After three weeks away from the clients she so obviously cares about, Miss Leuty returned to work having lost nobody to the disease and her fears for the future subsiding.

Yet it was the moment she learned that she was Covid positive, in a text from Public Health Wales (PHW), that the enormity of what was happening hit her.

She told the Local Democracy Reporting Service: “You see it all on the news and you have that fear that it will kill our clients if it comes into the home.

“It’s extra stressful for the clients and families but the staff were fearful too.

“I received a text saying I was Covid positive on Tuesday, May 12. When I saw it, I started crying.

“It wasn’t for myself. It was pure fear that everyone was going to die and the staff were going to walk out.

“It scares the living daylights out of you. It’s just devastating.

“You think you are going to live that nightmare that you have seen on the TV.”

Both Miss Leuty and her deputy Sharon Jones, plus two residents who had fluctuating temperatures, tested positive and the next day the Army turned up to test all the staff.

On the Thursday, Public Health Wales went into the home and tested every resident.

Five clients and six staff tested positive – so the remaining carers segregated those who were infected from the rest.

“We had to keep it all hush-hush,” said Miss Leuty. “But they caught it early.

“The Army, Public Health Wales and Conwy county council all reacted straight away – they were brilliant.

“It was so stressful, wondering whether we would lose anyone, but the staff have been absolutely amazing.”

Miss Leuty said the home locked down two weeks before official guidance advised they should.

They maintained social distancing where possible and adhered to strict infection controls, with staff changing at work and clothes being laundered on site.

All who tested positive were asymptomatic and it wasn’t until a month later that the Welsh Government started blanket testing care home residents and staff whether they had symptoms or not.

Despite suffering headaches, cramps, diarrhoea and nausea, Miss Leuty worked from home to support staff member Kerrie Whiteley to get the day to day work and handovers completed, despite her having no previous managerial experience.

It wasn’t the only help she received, as Conwy county council funded a nurse seven days a week and agency staff to help while the six colleagues were at home recovering and self-isolating.

The authority also paid for extra PPE.

One of the the residents was “quite poorly” with the virus for three weeks, said Miss Leuty, but thankfully all have now recovered.

She was full of praise for the council. She said: “I can’t stress enough how fantastic Conwy council has been with its support for us.”

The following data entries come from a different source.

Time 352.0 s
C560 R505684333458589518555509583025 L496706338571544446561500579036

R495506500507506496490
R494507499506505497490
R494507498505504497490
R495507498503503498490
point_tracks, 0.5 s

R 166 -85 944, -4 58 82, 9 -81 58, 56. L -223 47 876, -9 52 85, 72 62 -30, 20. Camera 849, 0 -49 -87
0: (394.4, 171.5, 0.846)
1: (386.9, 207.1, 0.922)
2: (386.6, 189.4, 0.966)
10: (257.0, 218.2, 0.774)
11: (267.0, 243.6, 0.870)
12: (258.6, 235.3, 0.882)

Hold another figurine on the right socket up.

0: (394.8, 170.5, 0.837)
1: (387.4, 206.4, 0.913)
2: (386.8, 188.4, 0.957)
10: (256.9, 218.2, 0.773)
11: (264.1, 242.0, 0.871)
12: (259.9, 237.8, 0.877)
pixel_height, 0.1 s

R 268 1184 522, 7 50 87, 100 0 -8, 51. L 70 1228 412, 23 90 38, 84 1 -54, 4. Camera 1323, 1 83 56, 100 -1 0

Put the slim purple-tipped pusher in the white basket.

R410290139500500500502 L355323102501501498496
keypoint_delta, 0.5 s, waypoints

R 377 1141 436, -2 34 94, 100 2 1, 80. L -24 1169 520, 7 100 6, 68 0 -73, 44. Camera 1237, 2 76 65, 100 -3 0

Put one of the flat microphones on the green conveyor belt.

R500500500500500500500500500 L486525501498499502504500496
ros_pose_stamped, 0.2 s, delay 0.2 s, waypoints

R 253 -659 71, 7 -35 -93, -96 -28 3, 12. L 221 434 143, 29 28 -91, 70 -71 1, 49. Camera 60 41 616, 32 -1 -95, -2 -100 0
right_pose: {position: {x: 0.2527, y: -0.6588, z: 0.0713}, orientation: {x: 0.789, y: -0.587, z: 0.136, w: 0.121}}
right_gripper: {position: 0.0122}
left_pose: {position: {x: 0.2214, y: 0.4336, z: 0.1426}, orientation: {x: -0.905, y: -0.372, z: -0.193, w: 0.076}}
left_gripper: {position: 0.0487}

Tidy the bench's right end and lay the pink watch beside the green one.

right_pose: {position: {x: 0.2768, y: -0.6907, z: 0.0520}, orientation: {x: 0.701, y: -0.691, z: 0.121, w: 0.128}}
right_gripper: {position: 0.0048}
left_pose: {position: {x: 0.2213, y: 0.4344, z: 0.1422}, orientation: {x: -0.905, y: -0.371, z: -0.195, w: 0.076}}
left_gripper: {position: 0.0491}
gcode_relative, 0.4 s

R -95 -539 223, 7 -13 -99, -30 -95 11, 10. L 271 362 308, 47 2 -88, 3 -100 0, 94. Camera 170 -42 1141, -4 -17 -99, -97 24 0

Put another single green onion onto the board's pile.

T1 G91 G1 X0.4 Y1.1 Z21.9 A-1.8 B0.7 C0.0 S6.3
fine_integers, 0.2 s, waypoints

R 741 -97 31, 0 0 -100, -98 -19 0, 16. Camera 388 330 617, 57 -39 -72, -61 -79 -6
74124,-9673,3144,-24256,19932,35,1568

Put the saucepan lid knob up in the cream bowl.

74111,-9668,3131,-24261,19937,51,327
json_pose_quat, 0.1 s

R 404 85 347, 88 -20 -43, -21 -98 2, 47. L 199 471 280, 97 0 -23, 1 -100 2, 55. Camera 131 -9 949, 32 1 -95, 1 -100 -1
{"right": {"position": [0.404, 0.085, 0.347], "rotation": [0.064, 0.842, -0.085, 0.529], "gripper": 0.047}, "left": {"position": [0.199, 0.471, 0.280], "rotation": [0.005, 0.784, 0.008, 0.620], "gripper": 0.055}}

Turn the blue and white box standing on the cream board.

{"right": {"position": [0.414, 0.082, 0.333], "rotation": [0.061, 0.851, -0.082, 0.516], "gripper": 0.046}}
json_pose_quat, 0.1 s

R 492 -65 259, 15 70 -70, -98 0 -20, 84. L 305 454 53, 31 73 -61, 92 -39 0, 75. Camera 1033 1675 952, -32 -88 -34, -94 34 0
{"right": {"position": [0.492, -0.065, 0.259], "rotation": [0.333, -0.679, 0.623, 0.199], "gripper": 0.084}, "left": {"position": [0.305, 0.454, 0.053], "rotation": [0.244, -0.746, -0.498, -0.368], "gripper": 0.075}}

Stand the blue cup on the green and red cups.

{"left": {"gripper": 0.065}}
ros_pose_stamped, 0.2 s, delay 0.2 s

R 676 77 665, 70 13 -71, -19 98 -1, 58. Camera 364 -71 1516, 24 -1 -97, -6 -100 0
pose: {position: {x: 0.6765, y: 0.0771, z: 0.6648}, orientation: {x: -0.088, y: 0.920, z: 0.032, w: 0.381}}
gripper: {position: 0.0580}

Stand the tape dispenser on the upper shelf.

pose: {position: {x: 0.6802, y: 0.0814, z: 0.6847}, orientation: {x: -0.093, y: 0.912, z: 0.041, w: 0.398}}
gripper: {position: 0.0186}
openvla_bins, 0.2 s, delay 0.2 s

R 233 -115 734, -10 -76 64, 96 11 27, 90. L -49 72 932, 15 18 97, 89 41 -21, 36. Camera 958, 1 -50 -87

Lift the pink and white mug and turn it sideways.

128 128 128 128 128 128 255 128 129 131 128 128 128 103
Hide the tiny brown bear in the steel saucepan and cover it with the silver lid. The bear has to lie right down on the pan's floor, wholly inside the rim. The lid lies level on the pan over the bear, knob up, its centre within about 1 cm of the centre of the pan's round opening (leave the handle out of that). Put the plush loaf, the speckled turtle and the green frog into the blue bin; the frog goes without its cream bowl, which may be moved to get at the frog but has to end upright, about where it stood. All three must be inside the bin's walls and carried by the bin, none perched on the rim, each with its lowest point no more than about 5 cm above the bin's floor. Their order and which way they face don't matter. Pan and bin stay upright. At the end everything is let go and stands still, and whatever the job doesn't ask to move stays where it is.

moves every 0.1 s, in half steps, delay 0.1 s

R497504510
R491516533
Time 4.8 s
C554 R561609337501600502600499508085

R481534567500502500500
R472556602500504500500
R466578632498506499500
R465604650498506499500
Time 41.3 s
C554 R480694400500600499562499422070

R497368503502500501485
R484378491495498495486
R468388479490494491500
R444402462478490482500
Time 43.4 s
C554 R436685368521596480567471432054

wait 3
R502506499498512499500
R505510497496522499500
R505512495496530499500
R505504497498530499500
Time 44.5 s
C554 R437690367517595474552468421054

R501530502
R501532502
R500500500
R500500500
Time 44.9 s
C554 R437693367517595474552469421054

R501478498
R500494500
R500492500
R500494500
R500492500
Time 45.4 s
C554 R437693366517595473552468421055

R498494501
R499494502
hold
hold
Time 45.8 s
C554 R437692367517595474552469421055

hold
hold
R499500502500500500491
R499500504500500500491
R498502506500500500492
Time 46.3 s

She said Public Health Wales also gave advice about how to help disoriented residents cope with the lockdown procedures after the infections were discovered.

However, the fears Miss Leuty had about the virus have now been dispelled to a large extent.

She said: “It’s been the fear of actually contracting the virus in the home that has been the worst.

“We have come through it and that fear has gone – I hope we don’t get a second wave, but the fear has gone.

“But it’s been so hard.”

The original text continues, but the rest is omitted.